In the context of 5e, "Elemental Evil" refers to both the "Princes of the Apocalypse" adventure (a ToEE remake), and the content provided in the "Elemental Evil Player's Companion".
Also, now that I think of it, the season of Adventurer's League in which the adventure was played.
@nitsua60 Hmmm, I dunno. Maybe I've been talking to BESW too much, but if you're ignoring all the mechanics of the game, you're not really playing the game, right?
A "successful" run at ToH likely involves a lot of character deaths, and a bunch of speak with dead castings to get some info about "but what'd you see just before you died?"
Because in that case there's a lot of mechanics that are written in which most people ignore, but ToH requires. There's detailed notes in 1e on how to accurately map a dungeon you're exploring, and how much time that'll take, and what equipment, &c. If you don't do that, and it kills you, well that was a choice.
@UrhoKarila But I did flick through it - before they even get into the dungeon, players have a chance to instantly die. So it has that old-timey feel, but definitely don't let your players get invested in their characters.
@nitsua60 Fair enough - almost everything I know about it is based on hearsay.
@BESW She apparently doesn't have any logs or anything from her Cthulhu-pony game. It was apparently "just some CoC scenario" except ponified and made slightly easier.
@kviiri back. Morale checks were a real thing back then. Also, going on quests to find rumors from sages about those who'd made runs at it in years past so that one could speak with the dead was a real thing. Also, getting on your deity's good side and communing.
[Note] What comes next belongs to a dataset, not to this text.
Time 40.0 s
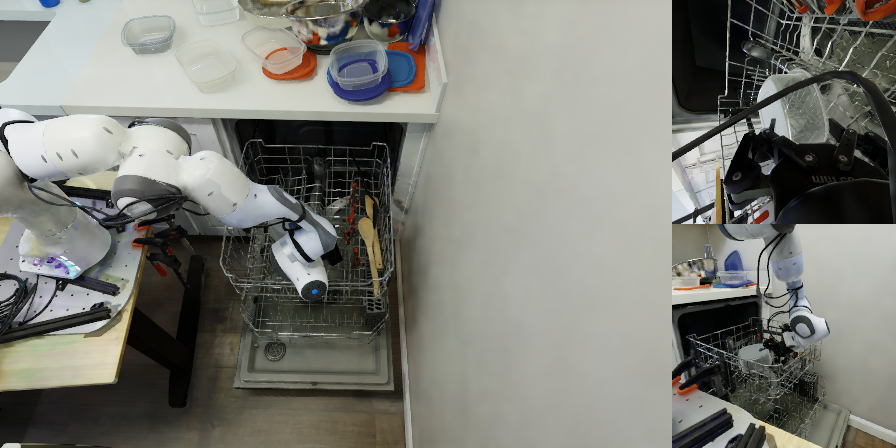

Again, I think it really does work well when players and GM go into it taking it at face value: a challenge for players.
@UrhoKarila Yeah. I have this weird feeling that something creepy indeed does happen if one strays away from the well-trodden paths and explores at random.
At least I tend to find objects in curious places.
@Miniman is it worth noting--nested at the third note-level on this answer--that while none of the psionic attacks are based off of STR or DEX, that the situation will disadvantage OP's initiative rolls?